NOTÍCIA

Edição 274

Criatividade: as respostas que dávamos já não servem mais

Acredita-se que todos têm a capacidade de ser criativos, pois se nasce com potencial para criatividade, que é a habilidade de imaginar e criar ideias originais

Publicado em 19/04/2023

por Karen Cardial

criatividade Lúcia Hiratsuka, escritora e ilustradora: "ser criativo é um processo" (Foto: Freepik)

O Dia Mundial da Criatividade e Inovação criado pela ONU e comemorado em 21 de abril, sobre a importância da criatividade e da inovação na solução de problemas, visa o avanço das metas globais. A ação teve apoio de 80 países, cientes de que tais questões não seriam resolvidas com as estratégias do passado, com as formas que pensávamos até então. “A gente tem uma série de elementos ao nosso redor que mostram que não podemos continuar respondendo às coisas da mesma forma. Precisamos trabalhar com nossos estudantes para que sejam capazes de pensar de uma forma mais criativa”, explica Luciane Bonamigo Valls, psicóloga pela Universidade Federal do Rio Grande do Sul (UFRGS) e mestre em Criatividade pela State University of New York (Buffalo/NY).

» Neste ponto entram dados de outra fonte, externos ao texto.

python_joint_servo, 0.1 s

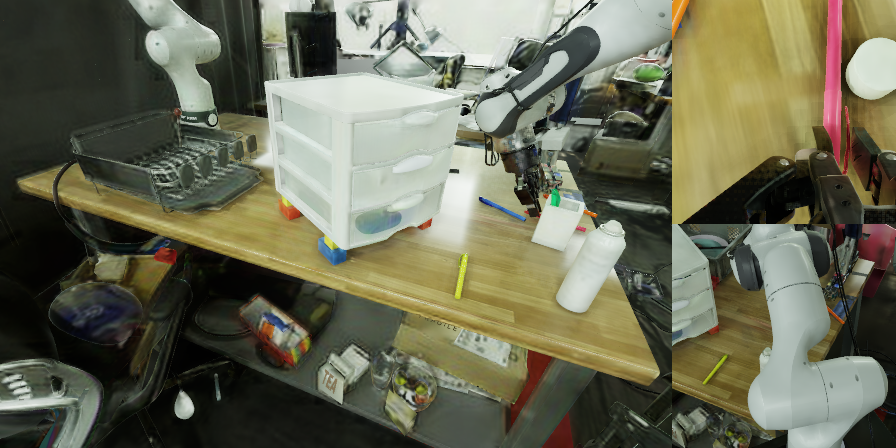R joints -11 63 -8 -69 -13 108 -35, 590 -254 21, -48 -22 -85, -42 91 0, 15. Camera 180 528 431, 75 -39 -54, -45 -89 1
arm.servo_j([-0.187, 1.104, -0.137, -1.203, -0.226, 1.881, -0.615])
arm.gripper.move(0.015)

Hoje, acredita-se que todos têm a capacidade de ser criativos, pois se nasce com potencial para criatividade, que é a habilidade de imaginar e criar ideias originais. “A imaginação já vem de fábrica na espécie humana. É a capacidade de imaginar o que nos diferencia das demais espécies. Essa necessidade de resgatar a nossa criatividade é um convite da vida a voltarmos a ser humanos”, afirma Murilo Gun, graduado em administração de empresas e com MBA em Gestão de Negócios, artista e professor de criatividade. 

 

Leia: Como podemos fortalecer a criatividade de nossos estudantes?

 

Autora do livro Criatividade Contagiante – Como a escola pode nutrir o pensamento criativo, Valls explica que nosso cérebro possui capacidade associativa, faz relações e combina o repertório que já temos de experiências, informações e habilidades, gerando novas possibilidades. “O ponto está na forma como a criatividade vai se desenvolver e como vamos explorar o nosso potencial, pois depende de fatores como o estímulo da família, da escola e da sociedade, do quanto isso é desejado, estimulado e permitido”, enfatiza.

Lúcia Hiratsuka

Lúcia Hiratsuka afirma que a arte nos abre para experimentações e estimula a criar (Foto: divulgação)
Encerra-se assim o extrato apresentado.